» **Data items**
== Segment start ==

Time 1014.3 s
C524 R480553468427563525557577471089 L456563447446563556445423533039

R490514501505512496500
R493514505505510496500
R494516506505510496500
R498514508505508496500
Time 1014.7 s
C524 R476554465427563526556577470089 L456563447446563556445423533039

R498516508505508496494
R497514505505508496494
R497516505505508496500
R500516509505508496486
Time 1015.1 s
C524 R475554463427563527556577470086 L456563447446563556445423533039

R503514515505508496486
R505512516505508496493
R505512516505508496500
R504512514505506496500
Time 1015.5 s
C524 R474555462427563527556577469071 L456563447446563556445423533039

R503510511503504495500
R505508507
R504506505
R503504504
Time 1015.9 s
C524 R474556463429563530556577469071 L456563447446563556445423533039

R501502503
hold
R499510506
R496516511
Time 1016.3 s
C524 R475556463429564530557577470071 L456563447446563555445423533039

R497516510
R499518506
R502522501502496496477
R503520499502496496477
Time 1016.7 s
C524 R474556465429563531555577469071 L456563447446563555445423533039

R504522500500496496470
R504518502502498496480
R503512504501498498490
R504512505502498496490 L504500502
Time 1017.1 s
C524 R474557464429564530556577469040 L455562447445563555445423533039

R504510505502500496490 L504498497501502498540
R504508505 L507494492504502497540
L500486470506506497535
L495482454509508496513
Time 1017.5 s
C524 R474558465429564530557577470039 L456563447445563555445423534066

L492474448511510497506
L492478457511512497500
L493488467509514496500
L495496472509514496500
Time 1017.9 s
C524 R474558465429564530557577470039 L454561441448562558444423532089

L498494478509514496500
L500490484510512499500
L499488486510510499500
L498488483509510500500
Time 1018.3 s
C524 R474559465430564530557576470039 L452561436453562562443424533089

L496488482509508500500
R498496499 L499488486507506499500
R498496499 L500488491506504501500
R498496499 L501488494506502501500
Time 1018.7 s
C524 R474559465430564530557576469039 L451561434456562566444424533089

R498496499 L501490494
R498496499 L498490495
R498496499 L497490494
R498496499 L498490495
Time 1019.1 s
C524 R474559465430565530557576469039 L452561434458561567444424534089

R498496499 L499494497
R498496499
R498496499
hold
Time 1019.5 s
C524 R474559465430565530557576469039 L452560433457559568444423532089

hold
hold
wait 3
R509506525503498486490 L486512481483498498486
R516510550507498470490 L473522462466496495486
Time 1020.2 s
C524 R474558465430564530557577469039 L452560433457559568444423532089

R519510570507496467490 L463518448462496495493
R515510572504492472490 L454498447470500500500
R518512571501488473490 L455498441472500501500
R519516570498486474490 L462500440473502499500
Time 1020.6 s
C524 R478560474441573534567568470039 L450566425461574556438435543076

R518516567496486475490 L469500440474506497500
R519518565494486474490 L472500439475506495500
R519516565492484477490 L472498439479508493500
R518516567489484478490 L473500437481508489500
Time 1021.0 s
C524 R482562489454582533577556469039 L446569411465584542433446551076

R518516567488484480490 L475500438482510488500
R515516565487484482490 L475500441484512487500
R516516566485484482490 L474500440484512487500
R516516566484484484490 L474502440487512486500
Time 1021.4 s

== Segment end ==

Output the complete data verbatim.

Time 1014.3 s
C524 R480553468427563525557577471089 L456563447446563556445423533039

R490514501505512496500
R493514505505510496500
R494516506505510496500
R498514508505508496500
Time 1014.7 s
C524 R476554465427563526556577470089 L456563447446563556445423533039

R498516508505508496494
R497514505505508496494
R497516505505508496500
R500516509505508496486
Time 1015.1 s
C524 R475554463427563527556577470086 L456563447446563556445423533039

R503514515505508496486
R505512516505508496493
R505512516505508496500
R504512514505506496500
Time 1015.5 s
C524 R474555462427563527556577469071 L456563447446563556445423533039

R503510511503504495500
R505508507
R504506505
R503504504
Time 1015.9 s
C524 R474556463429563530556577469071 L456563447446563556445423533039

R501502503
hold
R499510506
R496516511
Time 1016.3 s
C524 R475556463429564530557577470071 L456563447446563555445423533039

R497516510
R499518506
R502522501502496496477
R503520499502496496477
Time 1016.7 s
C524 R474556465429563531555577469071 L456563447446563555445423533039

R504522500500496496470
R504518502502498496480
R503512504501498498490
R504512505502498496490 L504500502
Time 1017.1 s
C524 R474557464429564530556577469040 L455562447445563555445423533039

R504510505502500496490 L504498497501502498540
R504508505 L507494492504502497540
L500486470506506497535
L495482454509508496513
Time 1017.5 s
C524 R474558465429564530557577470039 L456563447445563555445423534066

L492474448511510497506
L492478457511512497500
L493488467509514496500
L495496472509514496500
Time 1017.9 s
C524 R474558465429564530557577470039 L454561441448562558444423532089

L498494478509514496500
L500490484510512499500
L499488486510510499500
L498488483509510500500
Time 1018.3 s
C524 R474559465430564530557576470039 L452561436453562562443424533089

L496488482509508500500
R498496499 L499488486507506499500
R498496499 L500488491506504501500
R498496499 L501488494506502501500
Time 1018.7 s
C524 R474559465430564530557576469039 L451561434456562566444424533089

R498496499 L501490494
R498496499 L498490495
R498496499 L497490494
R498496499 L498490495
Time 1019.1 s
C524 R474559465430565530557576469039 L452561434458561567444424534089

R498496499 L499494497
R498496499
R498496499
hold
Time 1019.5 s
C524 R474559465430565530557576469039 L452560433457559568444423532089

hold
hold
wait 3
R509506525503498486490 L486512481483498498486
R516510550507498470490 L473522462466496495486
Time 1020.2 s
C524 R474558465430564530557577469039 L452560433457559568444423532089

R519510570507496467490 L463518448462496495493
R515510572504492472490 L454498447470500500500
R518512571501488473490 L455498441472500501500
R519516570498486474490 L462500440473502499500
Time 1020.6 s
C524 R478560474441573534567568470039 L450566425461574556438435543076

R518516567496486475490 L469500440474506497500
R519518565494486474490 L472500439475506495500
R519516565492484477490 L472498439479508493500
R518516567489484478490 L473500437481508489500
Time 1021.0 s
C524 R482562489454582533577556469039 L446569411465584542433446551076

R518516567488484480490 L475500438482510488500
R515516565487484482490 L475500441484512487500
R516516566485484482490 L474500440484512487500
R516516566484484484490 L474502440487512486500
Time 1021.4 s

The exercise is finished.